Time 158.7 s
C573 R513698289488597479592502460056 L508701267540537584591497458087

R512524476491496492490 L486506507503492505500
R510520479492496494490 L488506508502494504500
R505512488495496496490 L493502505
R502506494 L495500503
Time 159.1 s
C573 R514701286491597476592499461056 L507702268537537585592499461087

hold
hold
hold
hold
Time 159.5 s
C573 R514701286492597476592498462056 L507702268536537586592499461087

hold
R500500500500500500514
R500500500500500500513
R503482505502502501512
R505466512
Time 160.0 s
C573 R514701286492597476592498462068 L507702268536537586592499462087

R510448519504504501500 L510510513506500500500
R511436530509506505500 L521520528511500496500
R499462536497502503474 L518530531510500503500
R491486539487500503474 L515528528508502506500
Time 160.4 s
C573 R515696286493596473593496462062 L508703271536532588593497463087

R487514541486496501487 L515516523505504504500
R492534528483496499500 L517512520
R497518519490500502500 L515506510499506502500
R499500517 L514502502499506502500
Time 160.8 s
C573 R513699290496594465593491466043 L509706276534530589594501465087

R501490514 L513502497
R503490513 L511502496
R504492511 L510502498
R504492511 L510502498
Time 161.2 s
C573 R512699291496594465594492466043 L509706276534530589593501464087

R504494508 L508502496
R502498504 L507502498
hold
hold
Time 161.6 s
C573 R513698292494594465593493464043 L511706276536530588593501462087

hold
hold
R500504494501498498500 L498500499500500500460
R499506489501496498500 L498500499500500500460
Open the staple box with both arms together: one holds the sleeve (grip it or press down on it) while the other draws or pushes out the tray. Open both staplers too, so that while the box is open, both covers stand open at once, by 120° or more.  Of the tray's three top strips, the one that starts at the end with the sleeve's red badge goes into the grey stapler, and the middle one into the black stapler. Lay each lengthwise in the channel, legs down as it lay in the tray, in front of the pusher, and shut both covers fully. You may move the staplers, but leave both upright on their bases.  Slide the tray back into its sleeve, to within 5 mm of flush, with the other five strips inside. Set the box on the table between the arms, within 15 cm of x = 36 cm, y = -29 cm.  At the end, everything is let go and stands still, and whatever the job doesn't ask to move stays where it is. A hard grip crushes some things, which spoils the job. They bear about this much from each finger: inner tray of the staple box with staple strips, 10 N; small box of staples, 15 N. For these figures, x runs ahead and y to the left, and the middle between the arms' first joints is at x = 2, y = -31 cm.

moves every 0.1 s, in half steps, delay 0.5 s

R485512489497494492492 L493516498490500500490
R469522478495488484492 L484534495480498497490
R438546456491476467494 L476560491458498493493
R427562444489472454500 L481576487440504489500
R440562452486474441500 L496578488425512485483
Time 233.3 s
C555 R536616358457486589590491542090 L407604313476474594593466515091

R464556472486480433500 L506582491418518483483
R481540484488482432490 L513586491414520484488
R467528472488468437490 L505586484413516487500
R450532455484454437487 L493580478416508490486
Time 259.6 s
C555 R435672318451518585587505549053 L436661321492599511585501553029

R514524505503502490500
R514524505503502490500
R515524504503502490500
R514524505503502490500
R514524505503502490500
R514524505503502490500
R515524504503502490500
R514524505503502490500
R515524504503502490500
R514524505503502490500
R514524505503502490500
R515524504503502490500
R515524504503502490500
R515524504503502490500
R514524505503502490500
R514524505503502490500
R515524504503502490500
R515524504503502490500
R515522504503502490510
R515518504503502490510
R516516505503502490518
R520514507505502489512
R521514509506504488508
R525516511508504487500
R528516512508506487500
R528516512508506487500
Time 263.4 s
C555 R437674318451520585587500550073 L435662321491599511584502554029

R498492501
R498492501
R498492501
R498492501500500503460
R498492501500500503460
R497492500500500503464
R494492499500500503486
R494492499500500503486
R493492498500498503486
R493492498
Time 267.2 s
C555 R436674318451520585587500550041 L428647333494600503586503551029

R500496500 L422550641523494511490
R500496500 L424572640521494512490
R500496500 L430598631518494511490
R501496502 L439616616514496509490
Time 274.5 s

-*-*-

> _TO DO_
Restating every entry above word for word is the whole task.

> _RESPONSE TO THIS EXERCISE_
Time 158.7 s
C573 R513698289488597479592502460056 L508701267540537584591497458087

R512524476491496492490 L486506507503492505500
R510520479492496494490 L488506508502494504500
R505512488495496496490 L493502505
R502506494 L495500503
Time 159.1 s
C573 R514701286491597476592499461056 L507702268537537585592499461087

hold
hold
hold
hold
Time 159.5 s
C573 R514701286492597476592498462056 L507702268536537586592499461087

hold
R500500500500500500514
R500500500500500500513
R503482505502502501512
R505466512
Time 160.0 s
C573 R514701286492597476592498462068 L507702268536537586592499462087

R510448519504504501500 L510510513506500500500
R511436530509506505500 L521520528511500496500
R499462536497502503474 L518530531510500503500
R491486539487500503474 L515528528508502506500
Time 160.4 s
C573 R515696286493596473593496462062 L508703271536532588593497463087

R487514541486496501487 L515516523505504504500
R492534528483496499500 L517512520
R497518519490500502500 L515506510499506502500
R499500517 L514502502499506502500
Time 160.8 s
C573 R513699290496594465593491466043 L509706276534530589594501465087

R501490514 L513502497
R503490513 L511502496
R504492511 L510502498
R504492511 L510502498
Time 161.2 s
C573 R512699291496594465594492466043 L509706276534530589593501464087

R504494508 L508502496
R502498504 L507502498
hold
hold
Time 161.6 s
C573 R513698292494594465593493464043 L511706276536530588593501462087

hold
hold
R500504494501498498500 L498500499500500500460
R499506489501496498500 L498500499500500500460
Open the staple box with both arms together: one holds the sleeve (grip it or press down on it) while the other draws or pushes out the tray. Open both staplers too, so that while the box is open, both covers stand open at once, by 120° or more.  Of the tray's three top strips, the one that starts at the end with the sleeve's red badge goes into the grey stapler, and the middle one into the black stapler. Lay each lengthwise in the channel, legs down as it lay in the tray, in front of the pusher, and shut both covers fully. You may move the staplers, but leave both upright on their bases.  Slide the tray back into its sleeve, to within 5 mm of flush, with the other five strips inside. Set the box on the table between the arms, within 15 cm of x = 36 cm, y = -29 cm.  At the end, everything is let go and stands still, and whatever the job doesn't ask to move stays where it is. A hard grip crushes some things, which spoils the job. They bear about this much from each finger: inner tray of the staple box with staple strips, 10 N; small box of staples, 15 N. For these figures, x runs ahead and y to the left, and the middle between the arms' first joints is at x = 2, y = -31 cm.

moves every 0.1 s, in half steps, delay 0.5 s

R485512489497494492492 L493516498490500500490
R469522478495488484492 L484534495480498497490
R438546456491476467494 L476560491458498493493
R427562444489472454500 L481576487440504489500
R440562452486474441500 L496578488425512485483
Time 233.3 s
C555 R536616358457486589590491542090 L407604313476474594593466515091

R464556472486480433500 L506582491418518483483
R481540484488482432490 L513586491414520484488
R467528472488468437490 L505586484413516487500
R450532455484454437487 L493580478416508490486
Time 259.6 s
C555 R435672318451518585587505549053 L436661321492599511585501553029

R514524505503502490500
R514524505503502490500
R515524504503502490500
R514524505503502490500
R514524505503502490500
R514524505503502490500
R515524504503502490500
R514524505503502490500
R515524504503502490500
R514524505503502490500
R514524505503502490500
R515524504503502490500
R515524504503502490500
R515524504503502490500
R514524505503502490500
R514524505503502490500
R515524504503502490500
R515524504503502490500
R515522504503502490510
R515518504503502490510
R516516505503502490518
R520514507505502489512
R521514509506504488508
R525516511508504487500
R528516512508506487500
R528516512508506487500
Time 263.4 s
C555 R437674318451520585587500550073 L435662321491599511584502554029

R498492501
R498492501
R498492501
R498492501500500503460
R498492501500500503460
R497492500500500503464
R494492499500500503486
R494492499500500503486
R493492498500498503486
R493492498
Time 267.2 s
C555 R436674318451520585587500550041 L428647333494600503586503551029

R500496500 L422550641523494511490
R500496500 L424572640521494512490
R500496500 L430598631518494511490
R501496502 L439616616514496509490
Time 274.5 s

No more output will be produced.